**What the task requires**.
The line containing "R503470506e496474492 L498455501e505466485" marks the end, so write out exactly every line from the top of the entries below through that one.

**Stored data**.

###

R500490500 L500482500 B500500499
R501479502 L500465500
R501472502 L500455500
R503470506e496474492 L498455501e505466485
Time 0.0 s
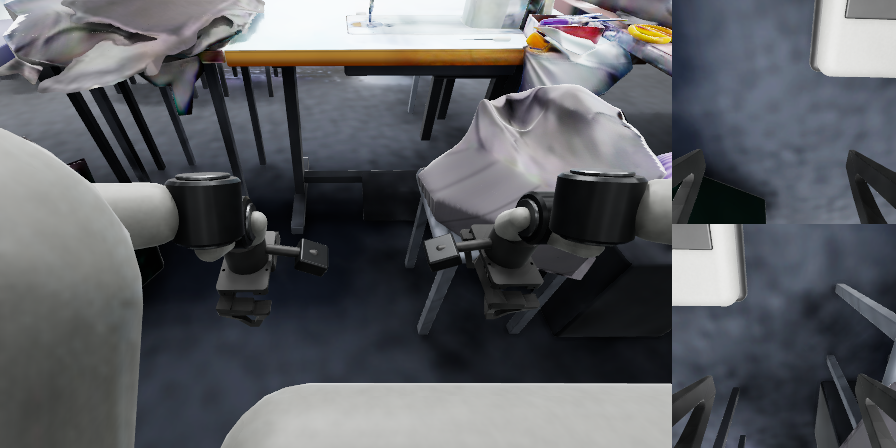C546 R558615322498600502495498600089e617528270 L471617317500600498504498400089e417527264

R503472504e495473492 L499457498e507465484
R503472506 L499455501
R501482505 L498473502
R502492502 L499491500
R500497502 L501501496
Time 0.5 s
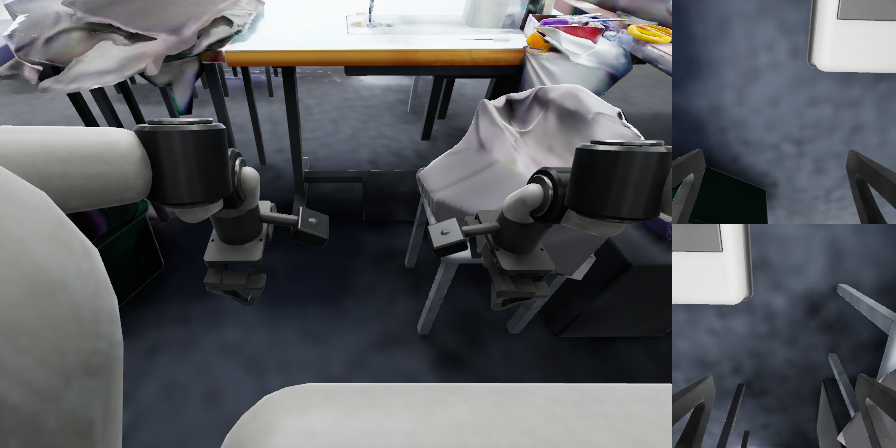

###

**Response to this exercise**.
R500490500 L500482500 B500500499
R501479502 L500465500
R501472502 L500455500
R503470506e496474492 L498455501e505466485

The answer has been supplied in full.